I have this question:
$L_1$ and $L_2$ are lines, and $P$ is a plane. $L_1$ does not lie in $P$, but meets the plane in a point $p$. $L_2$ lies in $P$, but does not contain $p$. Does $L_1$ meet $L_2$? Which of the axioms of incidence are used in solving this question?
I think $L_1$ does not meet $L_2$ because $L_1$ and $L_2$ are not coplanar ?!
The axioms are:
- (line axiom) Through any two distinct point there is exactly one line,
- (plane axiom) Through any $3$-non collinear points there is exactly one plane
- (dimension axiom) Any line contains at least two distinct points, any plane contains at least two distinct lines, there are at least two distinct planes.
- (line-plane intersection) If two distinct points of a line lie in some plane $P$ then the whole line lies on P
- (the parallel axiom) Let $L$ be a line and $p$ be a point then there is exactly one line that passes through $p$ and is parallel to $L$.

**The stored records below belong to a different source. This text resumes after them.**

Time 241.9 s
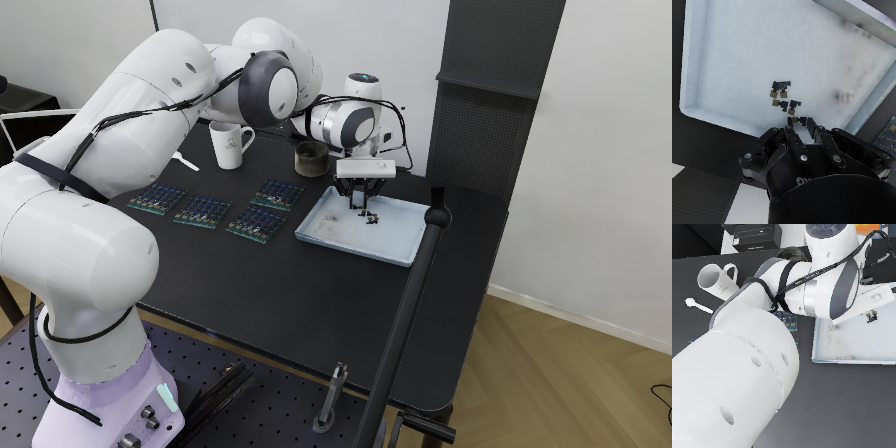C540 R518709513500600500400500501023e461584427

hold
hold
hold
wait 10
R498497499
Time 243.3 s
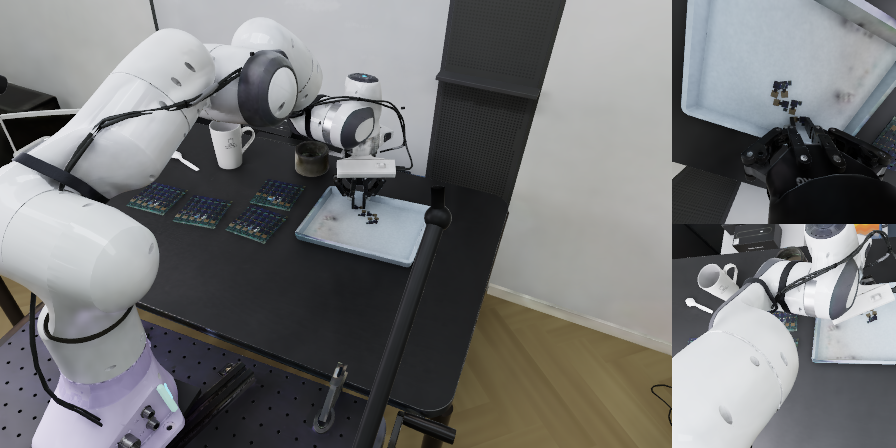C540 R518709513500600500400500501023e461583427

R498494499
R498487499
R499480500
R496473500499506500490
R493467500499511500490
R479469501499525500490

- (plane plane intersection) If two distinct planes meet then their intersection is a line.
The intersection of a line $L_1$ with a plane $P$ in $\mathbb{R}^3$ is either empty $L_1 \cap P = \emptyset$, contains one point $L_1 \cap P = \{ p \}$ or infinite many points $L_1 \cap P = L_1$.
(This reasoning is directly from Linear Algebra, it translates into the solution of a system of linear equations, one equation expressing the plane, two equations expressing the line)

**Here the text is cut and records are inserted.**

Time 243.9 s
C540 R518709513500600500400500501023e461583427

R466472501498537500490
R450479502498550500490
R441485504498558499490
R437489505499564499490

If $L_1$ lies not in $P$ and has at least one point in common you must have the case with one intersection point $p$ and you know there can not be another point from $L_1$ on $L_2$ as that one has to lie in $P$ as well and we have only one in $P$.
Update: Now let us try the axioms:
We apply $(A \Rightarrow B) \iff (\neg B \Rightarrow A)$: $$ (\exists p, q \in L: p \ne q \wedge p, q \in P ) \Rightarrow L \subset P \iff \\ \neg (L \subset P) \Rightarrow \neg (\exists p, q \in L: p \ne q \wedge p, q \in P ) \iff \\ \neg (L \subset P) \Rightarrow (\forall: p, q \in L: p = q \vee p \notin P \vee q \notin P) $$ The last means: If $L$ does not lie in $P$ then for all two distinct points of $L$ at least one of them is not in $P$.
As $L_1$ does not lie in $P$ and $p \in P$ we know from the above $q \notin P$.
This too allows at most one point of $L_1$ to be in $P$: If we had two distinct ones both from $P$, at least one of them had not be in $P$, contradiction.
Again: We know there can not be another point $q \in L_1$ on $L_2$ as that one has with $L_2$ to lie in $P$ as well and we have only one in $P$.